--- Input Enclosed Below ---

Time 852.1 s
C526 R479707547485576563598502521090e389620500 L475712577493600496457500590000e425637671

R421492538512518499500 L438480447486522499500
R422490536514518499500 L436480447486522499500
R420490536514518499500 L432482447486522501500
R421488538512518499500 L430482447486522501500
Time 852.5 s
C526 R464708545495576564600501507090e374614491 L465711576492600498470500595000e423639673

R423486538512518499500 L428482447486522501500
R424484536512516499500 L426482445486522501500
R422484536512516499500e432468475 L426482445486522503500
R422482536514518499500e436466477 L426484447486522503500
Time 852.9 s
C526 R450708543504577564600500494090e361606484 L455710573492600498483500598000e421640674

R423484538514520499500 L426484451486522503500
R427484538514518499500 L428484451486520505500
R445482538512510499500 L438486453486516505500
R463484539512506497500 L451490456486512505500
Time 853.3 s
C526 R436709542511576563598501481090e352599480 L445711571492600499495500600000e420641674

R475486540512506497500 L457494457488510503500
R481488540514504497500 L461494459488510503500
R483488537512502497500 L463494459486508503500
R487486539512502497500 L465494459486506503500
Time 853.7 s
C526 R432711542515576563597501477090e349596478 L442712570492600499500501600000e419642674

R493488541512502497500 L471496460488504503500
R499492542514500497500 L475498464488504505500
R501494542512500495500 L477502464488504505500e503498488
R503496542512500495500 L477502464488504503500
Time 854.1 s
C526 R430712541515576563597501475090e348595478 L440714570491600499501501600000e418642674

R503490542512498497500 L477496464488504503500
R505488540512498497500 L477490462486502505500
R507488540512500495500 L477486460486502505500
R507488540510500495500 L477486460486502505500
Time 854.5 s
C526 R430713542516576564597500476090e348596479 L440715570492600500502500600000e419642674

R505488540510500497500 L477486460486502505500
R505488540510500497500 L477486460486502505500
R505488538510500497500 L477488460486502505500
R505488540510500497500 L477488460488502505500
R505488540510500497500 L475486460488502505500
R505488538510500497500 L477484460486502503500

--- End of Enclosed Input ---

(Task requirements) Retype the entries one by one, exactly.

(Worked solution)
Time 852.1 s
C526 R479707547485576563598502521090e389620500 L475712577493600496457500590000e425637671

R421492538512518499500 L438480447486522499500
R422490536514518499500 L436480447486522499500
R420490536514518499500 L432482447486522501500
R421488538512518499500 L430482447486522501500
Time 852.5 s
C526 R464708545495576564600501507090e374614491 L465711576492600498470500595000e423639673

R423486538512518499500 L428482447486522501500
R424484536512516499500 L426482445486522501500
R422484536512516499500e432468475 L426482445486522503500
R422482536514518499500e436466477 L426484447486522503500
Time 852.9 s
C526 R450708543504577564600500494090e361606484 L455710573492600498483500598000e421640674

R423484538514520499500 L426484451486522503500
R427484538514518499500 L428484451486520505500
R445482538512510499500 L438486453486516505500
R463484539512506497500 L451490456486512505500
Time 853.3 s
C526 R436709542511576563598501481090e352599480 L445711571492600499495500600000e420641674

R475486540512506497500 L457494457488510503500
R481488540514504497500 L461494459488510503500
R483488537512502497500 L463494459486508503500
R487486539512502497500 L465494459486506503500
Time 853.7 s
C526 R432711542515576563597501477090e349596478 L442712570492600499500501600000e419642674

R493488541512502497500 L471496460488504503500
R499492542514500497500 L475498464488504505500
R501494542512500495500 L477502464488504505500e503498488
R503496542512500495500 L477502464488504503500
Time 854.1 s
C526 R430712541515576563597501475090e348595478 L440714570491600499501501600000e418642674

R503490542512498497500 L477496464488504503500
R505488540512498497500 L477490462486502505500
R507488540512500495500 L477486460486502505500
R507488540510500495500 L477486460486502505500
Time 854.5 s
C526 R430713542516576564597500476090e348596479 L440715570492600500502500600000e419642674

R505488540510500497500 L477486460486502505500
R505488540510500497500 L477486460486502505500
R505488538510500497500 L477488460486502505500
R505488540510500497500 L477488460488502505500
R505488540510500497500 L475486460488502505500
R505488538510500497500 L477484460486502503500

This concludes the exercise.